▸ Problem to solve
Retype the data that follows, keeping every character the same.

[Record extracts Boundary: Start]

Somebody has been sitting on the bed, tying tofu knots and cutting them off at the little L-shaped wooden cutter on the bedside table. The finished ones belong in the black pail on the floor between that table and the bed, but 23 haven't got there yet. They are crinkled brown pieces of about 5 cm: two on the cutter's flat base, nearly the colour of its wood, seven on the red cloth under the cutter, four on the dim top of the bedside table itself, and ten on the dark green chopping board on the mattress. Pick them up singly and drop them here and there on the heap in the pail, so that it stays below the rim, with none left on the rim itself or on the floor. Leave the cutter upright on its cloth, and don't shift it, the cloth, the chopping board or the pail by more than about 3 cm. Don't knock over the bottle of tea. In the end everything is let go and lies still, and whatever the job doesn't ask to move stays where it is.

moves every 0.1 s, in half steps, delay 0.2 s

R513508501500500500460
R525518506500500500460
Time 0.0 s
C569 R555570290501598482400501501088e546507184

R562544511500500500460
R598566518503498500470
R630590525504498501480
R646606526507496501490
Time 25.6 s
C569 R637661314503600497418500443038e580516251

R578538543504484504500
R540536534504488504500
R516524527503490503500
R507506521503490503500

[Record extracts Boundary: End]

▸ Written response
Somebody has been sitting on the bed, tying tofu knots and cutting them off at the little L-shaped wooden cutter on the bedside table. The finished ones belong in the black pail on the floor between that table and the bed, but 23 haven't got there yet. They are crinkled brown pieces of about 5 cm: two on the cutter's flat base, nearly the colour of its wood, seven on the red cloth under the cutter, four on the dim top of the bedside table itself, and ten on the dark green chopping board on the mattress. Pick them up singly and drop them here and there on the heap in the pail, so that it stays below the rim, with none left on the rim itself or on the floor. Leave the cutter upright on its cloth, and don't shift it, the cloth, the chopping board or the pail by more than about 3 cm. Don't knock over the bottle of tea. In the end everything is let go and lies still, and whatever the job doesn't ask to move stays where it is.

moves every 0.1 s, in half steps, delay 0.2 s

R513508501500500500460
R525518506500500500460
Time 0.0 s
C569 R555570290501598482400501501088e546507184

R562544511500500500460
R598566518503498500470
R630590525504498501480
R646606526507496501490
Time 25.6 s
C569 R637661314503600497418500443038e580516251

R578538543504484504500
R540536534504488504500
R516524527503490503500
R507506521503490503500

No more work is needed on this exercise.